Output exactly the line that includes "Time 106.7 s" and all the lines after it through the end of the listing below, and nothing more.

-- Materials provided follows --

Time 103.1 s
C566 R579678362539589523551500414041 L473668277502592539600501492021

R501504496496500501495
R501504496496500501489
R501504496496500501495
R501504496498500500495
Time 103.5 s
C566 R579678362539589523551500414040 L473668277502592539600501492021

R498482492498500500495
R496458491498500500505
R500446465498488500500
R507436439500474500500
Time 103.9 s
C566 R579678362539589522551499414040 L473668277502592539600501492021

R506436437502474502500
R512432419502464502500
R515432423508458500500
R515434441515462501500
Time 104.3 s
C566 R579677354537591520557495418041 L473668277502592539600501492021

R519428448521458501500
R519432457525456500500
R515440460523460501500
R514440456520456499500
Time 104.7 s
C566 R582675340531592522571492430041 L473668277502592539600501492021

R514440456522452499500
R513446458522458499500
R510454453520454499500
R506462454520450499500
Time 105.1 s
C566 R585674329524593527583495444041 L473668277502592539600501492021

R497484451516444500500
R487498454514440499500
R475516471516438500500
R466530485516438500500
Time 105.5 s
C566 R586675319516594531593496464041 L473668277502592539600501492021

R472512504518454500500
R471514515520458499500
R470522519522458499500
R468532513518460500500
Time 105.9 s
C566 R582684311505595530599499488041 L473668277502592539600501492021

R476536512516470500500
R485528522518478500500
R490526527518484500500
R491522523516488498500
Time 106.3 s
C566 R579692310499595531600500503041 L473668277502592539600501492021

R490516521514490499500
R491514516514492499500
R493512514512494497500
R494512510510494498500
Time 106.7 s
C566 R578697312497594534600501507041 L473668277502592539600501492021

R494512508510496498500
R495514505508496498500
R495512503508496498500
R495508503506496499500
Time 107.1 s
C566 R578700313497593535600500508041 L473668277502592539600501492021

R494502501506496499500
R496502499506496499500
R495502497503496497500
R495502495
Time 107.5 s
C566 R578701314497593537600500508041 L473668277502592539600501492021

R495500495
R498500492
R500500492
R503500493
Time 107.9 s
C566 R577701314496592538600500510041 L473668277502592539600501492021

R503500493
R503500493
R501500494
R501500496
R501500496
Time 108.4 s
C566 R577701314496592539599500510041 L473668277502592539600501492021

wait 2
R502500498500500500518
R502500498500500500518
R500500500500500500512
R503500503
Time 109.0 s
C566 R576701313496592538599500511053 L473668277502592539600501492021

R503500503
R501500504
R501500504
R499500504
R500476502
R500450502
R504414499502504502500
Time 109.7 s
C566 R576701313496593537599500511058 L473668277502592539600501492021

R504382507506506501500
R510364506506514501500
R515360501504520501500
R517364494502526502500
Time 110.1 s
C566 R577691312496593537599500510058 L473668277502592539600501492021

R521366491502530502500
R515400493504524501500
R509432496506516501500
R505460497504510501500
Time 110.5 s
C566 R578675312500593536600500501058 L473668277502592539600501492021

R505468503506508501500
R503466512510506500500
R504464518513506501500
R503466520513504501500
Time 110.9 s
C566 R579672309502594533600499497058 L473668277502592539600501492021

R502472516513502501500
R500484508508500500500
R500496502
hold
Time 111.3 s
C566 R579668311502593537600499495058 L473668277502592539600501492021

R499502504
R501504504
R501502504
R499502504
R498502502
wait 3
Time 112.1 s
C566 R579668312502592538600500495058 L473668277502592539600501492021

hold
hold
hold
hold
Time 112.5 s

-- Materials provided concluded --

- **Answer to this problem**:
Time 106.7 s
C566 R578697312497594534600501507041 L473668277502592539600501492021

R494512508510496498500
R495514505508496498500
R495512503508496498500
R495508503506496499500
Time 107.1 s
C566 R578700313497593535600500508041 L473668277502592539600501492021

R494502501506496499500
R496502499506496499500
R495502497503496497500
R495502495
Time 107.5 s
C566 R578701314497593537600500508041 L473668277502592539600501492021

R495500495
R498500492
R500500492
R503500493
Time 107.9 s
C566 R577701314496592538600500510041 L473668277502592539600501492021

R503500493
R503500493
R501500494
R501500496
R501500496
Time 108.4 s
C566 R577701314496592539599500510041 L473668277502592539600501492021

wait 2
R502500498500500500518
R502500498500500500518
R500500500500500500512
R503500503
Time 109.0 s
C566 R576701313496592538599500511053 L473668277502592539600501492021

R503500503
R501500504
R501500504
R499500504
R500476502
R500450502
R504414499502504502500
Time 109.7 s
C566 R576701313496593537599500511058 L473668277502592539600501492021

R504382507506506501500
R510364506506514501500
R515360501504520501500
R517364494502526502500
Time 110.1 s
C566 R577691312496593537599500510058 L473668277502592539600501492021

R521366491502530502500
R515400493504524501500
R509432496506516501500
R505460497504510501500
Time 110.5 s
C566 R578675312500593536600500501058 L473668277502592539600501492021

R505468503506508501500
R503466512510506500500
R504464518513506501500
R503466520513504501500
Time 110.9 s
C566 R579672309502594533600499497058 L473668277502592539600501492021

R502472516513502501500
R500484508508500500500
R500496502
hold
Time 111.3 s
C566 R579668311502593537600499495058 L473668277502592539600501492021

R499502504
R501504504
R501502504
R499502504
R498502502
wait 3
Time 112.1 s
C566 R579668312502592538600500495058 L473668277502592539600501492021

hold
hold
hold
hold
Time 112.5 s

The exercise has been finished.